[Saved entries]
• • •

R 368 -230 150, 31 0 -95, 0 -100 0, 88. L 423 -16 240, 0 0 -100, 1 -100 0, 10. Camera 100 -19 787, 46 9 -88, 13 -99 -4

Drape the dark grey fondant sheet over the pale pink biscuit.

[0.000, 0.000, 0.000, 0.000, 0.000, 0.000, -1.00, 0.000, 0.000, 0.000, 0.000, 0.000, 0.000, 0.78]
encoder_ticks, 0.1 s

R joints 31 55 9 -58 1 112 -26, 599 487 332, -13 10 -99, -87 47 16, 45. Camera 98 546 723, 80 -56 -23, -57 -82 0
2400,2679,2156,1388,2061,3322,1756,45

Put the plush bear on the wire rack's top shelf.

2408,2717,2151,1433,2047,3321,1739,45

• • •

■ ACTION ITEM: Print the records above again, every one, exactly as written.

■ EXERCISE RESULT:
R 368 -230 150, 31 0 -95, 0 -100 0, 88. L 423 -16 240, 0 0 -100, 1 -100 0, 10. Camera 100 -19 787, 46 9 -88, 13 -99 -4

Drape the dark grey fondant sheet over the pale pink biscuit.

[0.000, 0.000, 0.000, 0.000, 0.000, 0.000, -1.00, 0.000, 0.000, 0.000, 0.000, 0.000, 0.000, 0.78]
encoder_ticks, 0.1 s

R joints 31 55 9 -58 1 112 -26, 599 487 332, -13 10 -99, -87 47 16, 45. Camera 98 546 723, 80 -56 -23, -57 -82 0
2400,2679,2156,1388,2061,3322,1756,45

Put the plush bear on the wire rack's top shelf.

2408,2717,2151,1433,2047,3321,1739,45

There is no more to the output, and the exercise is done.